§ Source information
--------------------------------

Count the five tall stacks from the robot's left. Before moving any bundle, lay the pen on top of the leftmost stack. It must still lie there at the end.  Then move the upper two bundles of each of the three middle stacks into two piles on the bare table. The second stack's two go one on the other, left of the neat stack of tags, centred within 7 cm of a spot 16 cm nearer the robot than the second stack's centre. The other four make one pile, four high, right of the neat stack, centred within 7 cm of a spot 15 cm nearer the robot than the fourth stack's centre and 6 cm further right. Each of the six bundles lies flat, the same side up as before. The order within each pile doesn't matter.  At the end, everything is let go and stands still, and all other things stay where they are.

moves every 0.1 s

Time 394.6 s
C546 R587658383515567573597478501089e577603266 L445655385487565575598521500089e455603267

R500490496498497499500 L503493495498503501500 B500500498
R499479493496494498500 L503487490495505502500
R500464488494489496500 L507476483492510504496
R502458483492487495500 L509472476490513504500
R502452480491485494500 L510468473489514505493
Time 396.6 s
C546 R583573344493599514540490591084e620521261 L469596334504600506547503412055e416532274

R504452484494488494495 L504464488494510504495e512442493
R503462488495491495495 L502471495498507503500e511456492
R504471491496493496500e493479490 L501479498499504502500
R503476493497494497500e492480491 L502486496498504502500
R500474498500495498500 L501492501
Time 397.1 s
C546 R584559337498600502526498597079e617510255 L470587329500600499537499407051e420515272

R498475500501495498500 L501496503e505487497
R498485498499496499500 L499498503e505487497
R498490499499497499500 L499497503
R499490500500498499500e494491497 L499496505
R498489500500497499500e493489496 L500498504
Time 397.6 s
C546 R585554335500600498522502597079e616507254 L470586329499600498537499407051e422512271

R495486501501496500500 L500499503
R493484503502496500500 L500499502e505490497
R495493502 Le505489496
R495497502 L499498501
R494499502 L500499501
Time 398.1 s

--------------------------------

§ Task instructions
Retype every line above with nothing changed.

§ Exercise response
Count the five tall stacks from the robot's left. Before moving any bundle, lay the pen on top of the leftmost stack. It must still lie there at the end.  Then move the upper two bundles of each of the three middle stacks into two piles on the bare table. The second stack's two go one on the other, left of the neat stack of tags, centred within 7 cm of a spot 16 cm nearer the robot than the second stack's centre. The other four make one pile, four high, right of the neat stack, centred within 7 cm of a spot 15 cm nearer the robot than the fourth stack's centre and 6 cm further right. Each of the six bundles lies flat, the same side up as before. The order within each pile doesn't matter.  At the end, everything is let go and stands still, and all other things stay where they are.

moves every 0.1 s

Time 394.6 s
C546 R587658383515567573597478501089e577603266 L445655385487565575598521500089e455603267

R500490496498497499500 L503493495498503501500 B500500498
R499479493496494498500 L503487490495505502500
R500464488494489496500 L507476483492510504496
R502458483492487495500 L509472476490513504500
R502452480491485494500 L510468473489514505493
Time 396.6 s
C546 R583573344493599514540490591084e620521261 L469596334504600506547503412055e416532274

R504452484494488494495 L504464488494510504495e512442493
R503462488495491495495 L502471495498507503500e511456492
R504471491496493496500e493479490 L501479498499504502500
R503476493497494497500e492480491 L502486496498504502500
R500474498500495498500 L501492501
Time 397.1 s
C546 R584559337498600502526498597079e617510255 L470587329500600499537499407051e420515272

R498475500501495498500 L501496503e505487497
R498485498499496499500 L499498503e505487497
R498490499499497499500 L499497503
R499490500500498499500e494491497 L499496505
R498489500500497499500e493489496 L500498504
Time 397.6 s
C546 R585554335500600498522502597079e616507254 L470586329499600498537499407051e422512271

R495486501501496500500 L500499503
R493484503502496500500 L500499502e505490497
R495493502 Le505489496
R495497502 L499498501
R494499502 L500499501
Time 398.1 s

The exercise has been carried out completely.